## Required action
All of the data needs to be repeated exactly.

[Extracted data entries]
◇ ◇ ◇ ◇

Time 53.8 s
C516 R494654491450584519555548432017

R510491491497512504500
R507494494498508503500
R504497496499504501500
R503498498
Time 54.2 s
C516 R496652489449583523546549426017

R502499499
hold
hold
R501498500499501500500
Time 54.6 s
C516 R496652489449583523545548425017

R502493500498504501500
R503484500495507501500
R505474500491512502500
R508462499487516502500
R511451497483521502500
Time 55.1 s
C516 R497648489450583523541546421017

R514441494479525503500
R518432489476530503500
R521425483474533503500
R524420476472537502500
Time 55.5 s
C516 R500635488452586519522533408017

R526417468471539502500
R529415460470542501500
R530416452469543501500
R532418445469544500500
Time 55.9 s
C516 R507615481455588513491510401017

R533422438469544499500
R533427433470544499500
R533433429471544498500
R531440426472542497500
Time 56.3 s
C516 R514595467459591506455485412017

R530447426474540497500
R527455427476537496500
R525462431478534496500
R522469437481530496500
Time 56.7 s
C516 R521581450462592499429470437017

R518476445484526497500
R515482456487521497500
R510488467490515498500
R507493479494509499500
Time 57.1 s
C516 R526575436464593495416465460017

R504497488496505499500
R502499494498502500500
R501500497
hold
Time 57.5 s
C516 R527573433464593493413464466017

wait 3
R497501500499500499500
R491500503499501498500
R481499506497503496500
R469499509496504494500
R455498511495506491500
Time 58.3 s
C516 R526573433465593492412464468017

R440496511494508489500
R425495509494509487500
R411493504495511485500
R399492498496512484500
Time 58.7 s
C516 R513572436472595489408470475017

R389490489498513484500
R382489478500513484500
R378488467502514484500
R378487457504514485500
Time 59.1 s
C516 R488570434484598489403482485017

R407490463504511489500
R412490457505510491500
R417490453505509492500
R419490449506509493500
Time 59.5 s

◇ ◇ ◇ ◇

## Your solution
Time 53.8 s
C516 R494654491450584519555548432017

R510491491497512504500
R507494494498508503500
R504497496499504501500
R503498498
Time 54.2 s
C516 R496652489449583523546549426017

R502499499
hold
hold
R501498500499501500500
Time 54.6 s
C516 R496652489449583523545548425017

R502493500498504501500
R503484500495507501500
R505474500491512502500
R508462499487516502500
R511451497483521502500
Time 55.1 s
C516 R497648489450583523541546421017

R514441494479525503500
R518432489476530503500
R521425483474533503500
R524420476472537502500
Time 55.5 s
C516 R500635488452586519522533408017

R526417468471539502500
R529415460470542501500
R530416452469543501500
R532418445469544500500
Time 55.9 s
C516 R507615481455588513491510401017

R533422438469544499500
R533427433470544499500
R533433429471544498500
R531440426472542497500
Time 56.3 s
C516 R514595467459591506455485412017

R530447426474540497500
R527455427476537496500
R525462431478534496500
R522469437481530496500
Time 56.7 s
C516 R521581450462592499429470437017

R518476445484526497500
R515482456487521497500
R510488467490515498500
R507493479494509499500
Time 57.1 s
C516 R526575436464593495416465460017

R504497488496505499500
R502499494498502500500
R501500497
hold
Time 57.5 s
C516 R527573433464593493413464466017

wait 3
R497501500499500499500
R491500503499501498500
R481499506497503496500
R469499509496504494500
R455498511495506491500
Time 58.3 s
C516 R526573433465593492412464468017

R440496511494508489500
R425495509494509487500
R411493504495511485500
R399492498496512484500
Time 58.7 s
C516 R513572436472595489408470475017

R389490489498513484500
R382489478500513484500
R378488467502514484500
R378487457504514485500
Time 59.1 s
C516 R488570434484598489403482485017

R407490463504511489500
R412490457505510491500
R417490453505509492500
R419490449506509493500
Time 59.5 s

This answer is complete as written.